Fling an insult, get a downding.

I didn't see you downding progunlibral # 9 and #18 so fuck your faux outrage.

24 Destro  Sat, Dec 8, 2012 2:15:25pm

re: #22 Dark_Falcon

The reason PLL doesn't push as strongly for Kurdish statehood is because he knows it's just not in the cards. The opposition to it is just too fierce and that opposition would have to be overcome in no fewer than 4 countries. That's vanishingly unlikely to happen, and you should know that. Best that can be done is get those nations to respect the rights of their Kurdish citizens.
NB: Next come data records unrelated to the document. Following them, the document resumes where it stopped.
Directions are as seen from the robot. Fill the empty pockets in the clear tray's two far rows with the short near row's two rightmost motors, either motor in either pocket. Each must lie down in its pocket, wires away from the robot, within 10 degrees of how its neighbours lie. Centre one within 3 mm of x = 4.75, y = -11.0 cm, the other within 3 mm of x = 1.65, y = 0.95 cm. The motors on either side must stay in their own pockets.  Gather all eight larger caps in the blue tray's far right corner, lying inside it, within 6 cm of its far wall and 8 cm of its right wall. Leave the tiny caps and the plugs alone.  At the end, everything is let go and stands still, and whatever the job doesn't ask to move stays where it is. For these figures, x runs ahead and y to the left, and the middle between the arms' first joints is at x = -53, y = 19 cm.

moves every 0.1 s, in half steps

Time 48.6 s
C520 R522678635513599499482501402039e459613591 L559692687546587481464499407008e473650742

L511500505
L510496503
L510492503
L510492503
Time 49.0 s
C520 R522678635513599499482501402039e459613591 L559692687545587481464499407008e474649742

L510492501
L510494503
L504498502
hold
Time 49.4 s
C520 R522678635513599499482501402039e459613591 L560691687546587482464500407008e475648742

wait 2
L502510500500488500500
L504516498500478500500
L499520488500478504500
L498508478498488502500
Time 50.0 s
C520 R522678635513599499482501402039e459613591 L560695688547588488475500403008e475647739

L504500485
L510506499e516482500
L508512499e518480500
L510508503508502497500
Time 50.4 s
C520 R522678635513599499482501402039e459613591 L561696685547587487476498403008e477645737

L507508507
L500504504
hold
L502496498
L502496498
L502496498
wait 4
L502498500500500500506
I do know that. It is what I said. Which is why support for Palestinian nationhood is popular and Kurdish statehood is not. In other words, you just answered the question: Why Palestinians yes, Kurds no?

Destro FTW.

25 ProMayaLiberal  Sat, Dec 8, 2012 3:07:14pm

re: #24 Destro

Have a little bit of a bloated opinion of yourself, no?

Also, the kurds in Iraq have not been perfect. Better than the other two, yes.

However, they do not rebuild Assyrian Villages and have been known to appoint Kurds to represent minority groups, without the group even being given a voice into the selection. In addition, they are doing some serious efforts to marginalize the people already living in the Ninevah Plain and Kirkuk.

Would it be nice to have an Independent Kurdistan? Yes.

Would they be any better about minority treatment than the nations they are already a part of? No.